The orientation phase (30–50% of every session) is pure re-discovery overhead — the agent reads 10–20 files cold before it knows where to work. cram replaces that with one get_context() call returning ~1–2K tokens of targeted excerpts.

Scaled to a full day:

Usage Tasks/day Est. tokens/day Cost at Sonnet 4.6
Light 2 short tasks ~150K ~$0.50
Average 4 feature tasks ~400K ~$1.20
Heavy 6+ complex tasks ~900K ~$2.70

For the average developer (~400K tokens/day), roughly 120–200K tokens/day is orientation overhead — paid on every session, for every task, from scratch.

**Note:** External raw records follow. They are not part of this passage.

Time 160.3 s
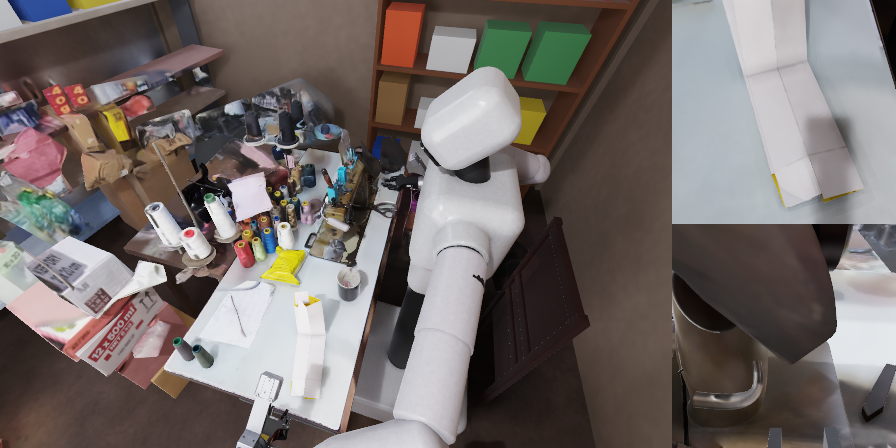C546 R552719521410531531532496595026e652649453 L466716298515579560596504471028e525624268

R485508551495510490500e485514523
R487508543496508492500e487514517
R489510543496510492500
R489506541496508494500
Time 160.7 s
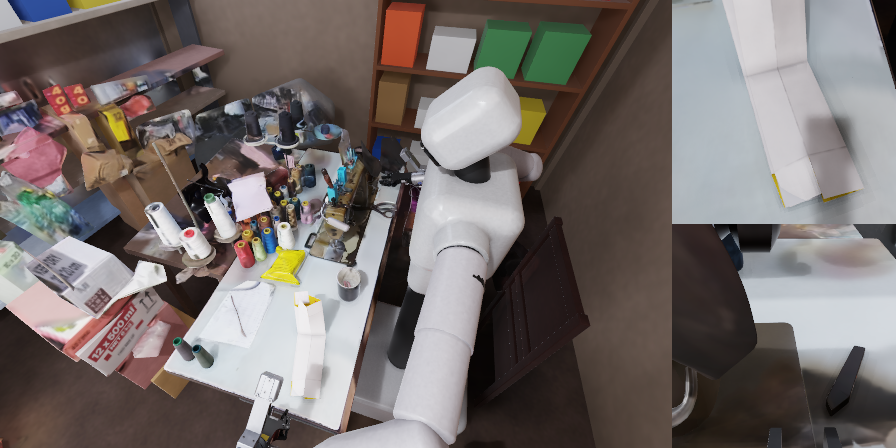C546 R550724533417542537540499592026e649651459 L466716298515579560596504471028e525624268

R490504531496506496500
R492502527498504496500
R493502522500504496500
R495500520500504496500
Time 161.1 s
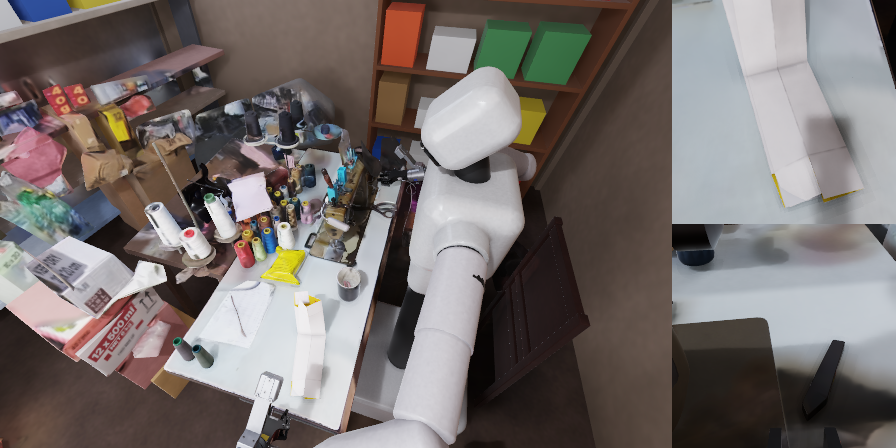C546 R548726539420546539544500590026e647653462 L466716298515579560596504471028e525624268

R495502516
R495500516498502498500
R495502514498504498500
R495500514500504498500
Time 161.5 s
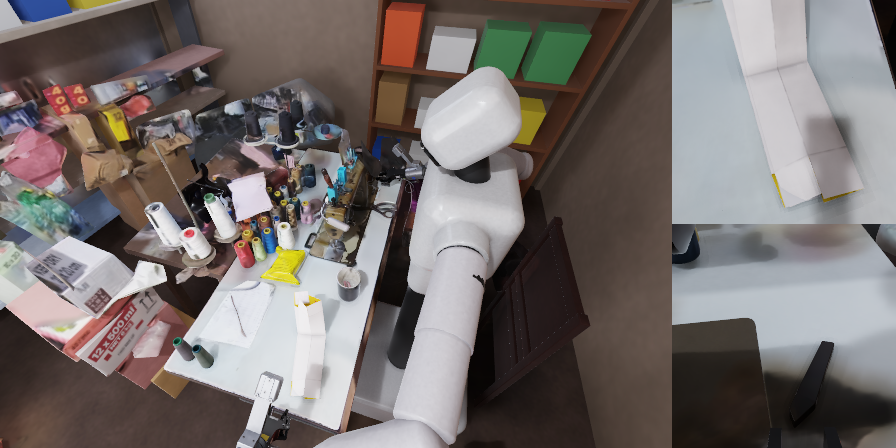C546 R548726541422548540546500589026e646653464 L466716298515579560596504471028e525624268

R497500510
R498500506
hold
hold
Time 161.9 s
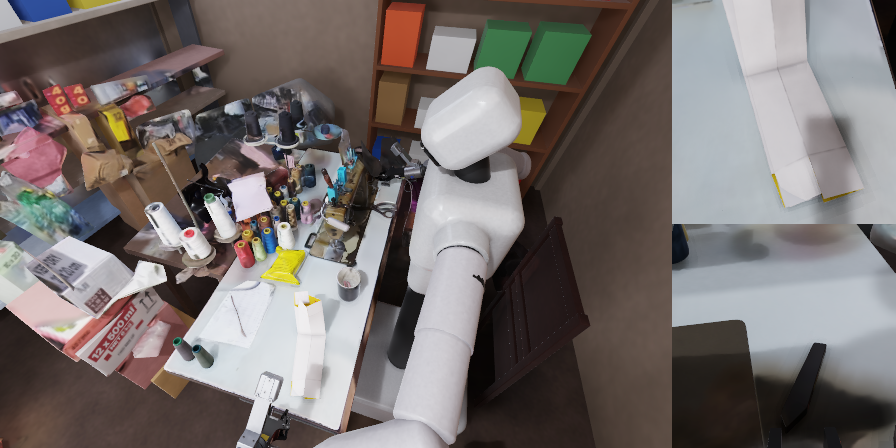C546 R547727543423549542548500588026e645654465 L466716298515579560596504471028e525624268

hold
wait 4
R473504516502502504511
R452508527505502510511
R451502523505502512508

cram tray shows live daily estimates based on your actual repo size (4 sessions × 4 tasks/day). Use the model selector in the tray popup to see estimates for your model:

Model Base input price
Haiku 4.5 $1.00 / MTok
Sonnet 4.6 $3.00 / MTok
Opus 4 $5.00 / MTok
Metric What it shows
Context reduction How much smaller cram context is vs full repo scan
Without cram/day Estimated daily cost if the agent reads the full repo each task
With cram/day Estimated daily cost using the frozen context layer (MCP path)
Saved/day The difference — scales with repo size and session frequency

Run cram benchmark for a full breakdown across all three delivery strategies and all model tiers.


💸 Claude Code users: cache-write bonus

This section is specific to Claude Code + Anthropic. The context layer is useful for any tool, but Claude's prompt caching gives MCP delivery an additional cost advantage.

Anthropic's prompt cache has a 5-minute TTL. Content in the conversation prefix gets cache-written at 1.25× the base input price on every new session and every TTL expiry. Content that doesn't touch the prefix — like MCP tool results — isn't.

Prefix injection vs MCP:

Prefix injection (--target claude) MCP (get_context())
Where context lands CLAUDE.md → front of prefix Conversation tail (tool result)
Cache writes per session N × task context tokens 1 × tool definitions (~1–2K tokens)
Per-task context cost 1.25× write per task change 0.1× read after first session write
10K-token context, 4 tasks ~$0.09–0.15 in cache writes ~$0.01 in cache writes

The larger your context and the more tasks per session, the more the MCP path saves.

Run cram benchmark to model the exact numbers for your repo.

The floor check: the frozen prefix must exceed 2,048 tokens (Sonnet 4.6) or 4,096 tokens (Opus 4.8 / Haiku 4.5) to cache at all. cram benchmark flags this if your context files are below the threshold.


Running tests

pip install pytest
pytest

No API key required — all model calls are mocked.